The basic idea what this:

int step = g.m_vertices.size()/4;
int min = 0;

for(int i = 0; i < 4; i++){
    // call the function
}

And the function I call inside is something like that

for (vp = vertices(g); vp.first != vp.second; ++vp.first) {
    cout << *vp.first << endl;
}

So I have two questions:

  1. g.m_vertices.size()/4; is the right solutions? If initially I have 10 vertices, then I remove some vertex in the middle (e.g. 4), only 6 vertices left (so this is the new size) but the index of the vertices go from 0 to 5 or from 0 to 9?

  2. How can pass only a subset of vertices to vp instead of passing vertices(g)?


Solution

  • g.m_vertices.size()/4; is the right solutions?

    That depends ONLY on your requirements.

    If initially I have 10 vertices, then I remove some vertex in the middle (e.g. 4), only 6 vertices left (so this is the new size) but the index of the vertices go from 0 to 5 or from 0 to 9?

    That depends on your graph model. You don't specify the type of your graph (I know, you do say which template, but not the template parameters). Assuming vecS for the Vertex container selector, then yes, after 4 removals, the vertex descriptors (and index) will be [0,6).

    How can pass only a subset of vertices to vp instead of passing vertices(g)

    Many ways.

    1. you can std::for_each with a parallel execution policy
    2. you can use openmp to create a parallel section from the plain loop
    3. you can use filtered_graph adapter to create 4 "views" of the underlying graph and operate on those
    4. you can use PBGL which is actually created for dealing with huge graphs.

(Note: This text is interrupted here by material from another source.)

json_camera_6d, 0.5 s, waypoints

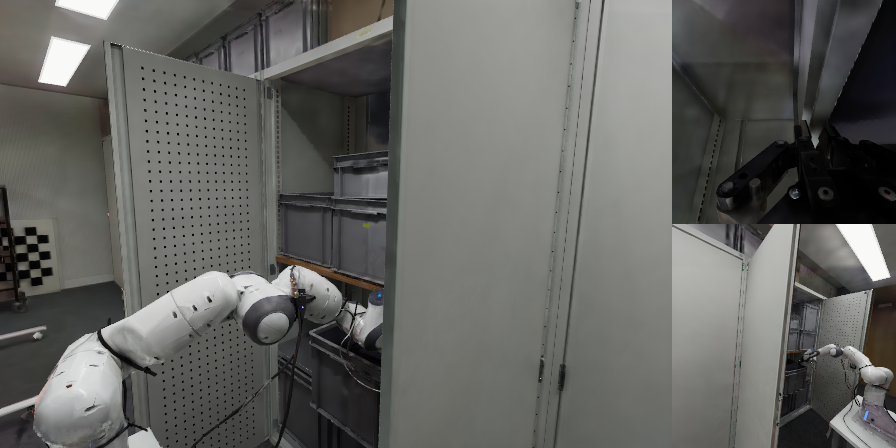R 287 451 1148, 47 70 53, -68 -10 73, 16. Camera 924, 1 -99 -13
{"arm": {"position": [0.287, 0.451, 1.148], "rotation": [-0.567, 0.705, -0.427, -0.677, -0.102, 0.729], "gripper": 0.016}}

This has the added benefit that it works with threading/interprocess/inter-host communication, can coordinate algorithms across segments etc.
    5. you can use sub_graphs; this is mainly (only) interesting if the way your graphs get built have a natural segmentation

    None of the solutions are trivial. But, here's naive demo using filtered_graph:

    Live On Compiler Explorer

    #include <boost/graph/adjacency_list.hpp>
    #include <boost/graph/filtered_graph.hpp>
    #include <boost/graph/random.hpp>
    #include <iostream>
    #include <random>
    
    using G = boost::adjacency_list<>;
    using V = G::vertex_descriptor;
    
    G make_graph() {
        G g;
        std::mt19937 prng(std::random_device{}());
        generate_random_graph(g, 32 * 1024 - (prng() % 37), 64 * 1024, prng);
        return g;
    }
    
    template <int NSegments, int Segment> struct SegmentVertices {
        std::hash<V> _h;
        bool operator()(V vd) const { return (_h(vd) % NSegments) == Segment; }
    };
    
    template <int N>
    using Quart = boost::filtered_graph<G, boost::keep_all, SegmentVertices<4, N>>;
    
    template <typename Graph>
    void the_function(Graph const& g, std::string_view name)
    {
        std::cout << name << " " << size(boost::make_iterator_range(vertices(g)))
                << " vertices\n";
    }
    
    int main()
    {
        G g = make_graph();
        the_function(g, "full graph");
    
        Quart<0> f0(g, {}, {});
        Quart<1> f1(g, {}, {});
        Quart<2> f2(g, {}, {});
        Quart<3> f3(g, {}, {});
    
        the_function(f0, "f0");
        the_function(f1, "f1");
        the_function(f2, "f2");
        the_function(f3, "f3");
    }
    

    Printing e.g.

    full graph 32766 vertices
    f0 8192 vertices
    f1 8192 vertices
    f2 8191 vertices
    f3 8191 vertices